Wilhelm Jordan (geodesist)
Wilhelm Jordan | |
---|---|
Born | Ellwangen, Germany | 1 March 1842
Died | 17 April 1899 Hanover | (aged 57)
Nationality | German |
Known for | Gauss–Jordan elimination |
Scientific career | |
Fields | Geodesy Geometry |
Institutions | Technical University of Hannover |
Wilhelm Jordan (1 March 1842, Ellwangen, Württemberg – 17 April 1899, Hanover) was a German geodesist who conducted surveys in Germany and Africa and founded the German geodesy journal.
Biography
[edit]Jordan was born in Ellwangen, a small town in southern Germany. He studied at the polytechnic institute in Stuttgart and after working for two years as an engineering assistant on the preliminary stages of railway construction he returned there as an assistant in geodesy. In 1868, when he was 26 years old, he was appointed a full professor at Karlsruhe. In 1874 Jordan took part in the expedition of Friedrich Gerhard Rohlfs to Libya. From 1881 until his death he was professor of geodesy and practical geometry at the Technical University of Hannover. He was a prolific writer and his best known work was his Handbuch der Vermessungskunde (Handbook of Geodesy).

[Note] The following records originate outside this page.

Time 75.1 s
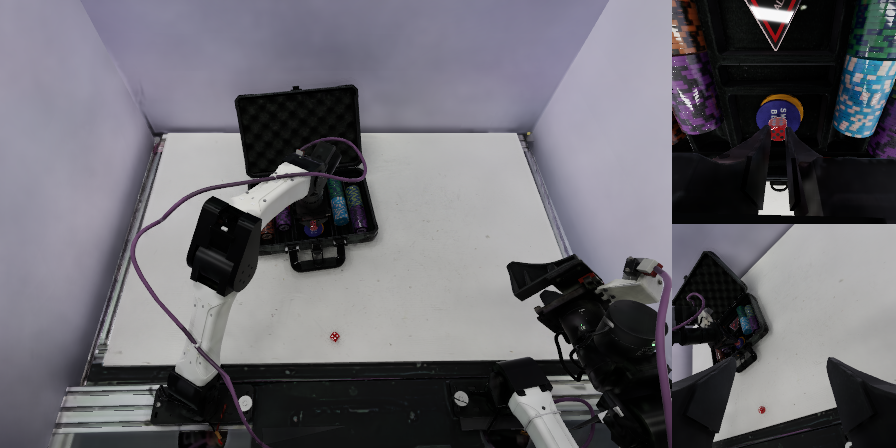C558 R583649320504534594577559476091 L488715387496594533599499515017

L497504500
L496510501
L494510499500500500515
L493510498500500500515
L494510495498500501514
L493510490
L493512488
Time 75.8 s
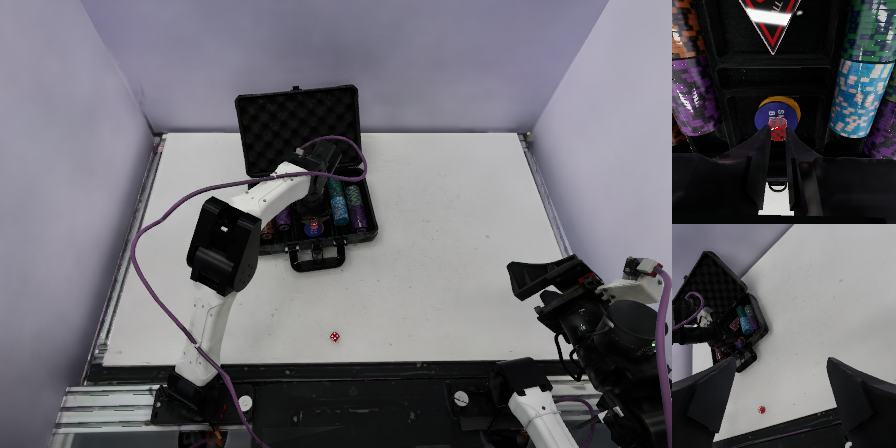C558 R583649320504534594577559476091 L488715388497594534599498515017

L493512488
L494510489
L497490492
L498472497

He is remembered among mathematicians for the Gauss–Jordan elimination algorithm, with Jordan improving the stability of the algorithm so it could be applied to minimizing the squared error in the sum of a series of surveying observations. This algebraic technique appeared in the third edition (1888) of his Textbook of Geodesy.
Wilhelm Jordan is not to be confused with the French mathematician Camille Jordan (Jordan curve theorem), nor with the German physicist Pascual Jordan (Jordan algebras).
Gauss–Jordan elimination
[edit]Evidence suggests that B.-I. Clasen also developed the Gauss–Jordan elimination method (independently from Jordan), and both published the method in 1888.[1] Carl Friedrich Gauss did not directly contribute to either derivation.
Notes
[edit]- ^ Althoen, S. C.; R. McLaughlin (1987). "Gauss–Jordan Reduction: A Brief History". American Mathematical Monthly. 94 (2): 130–142. doi:10.2307/2322413. JSTOR 2322413.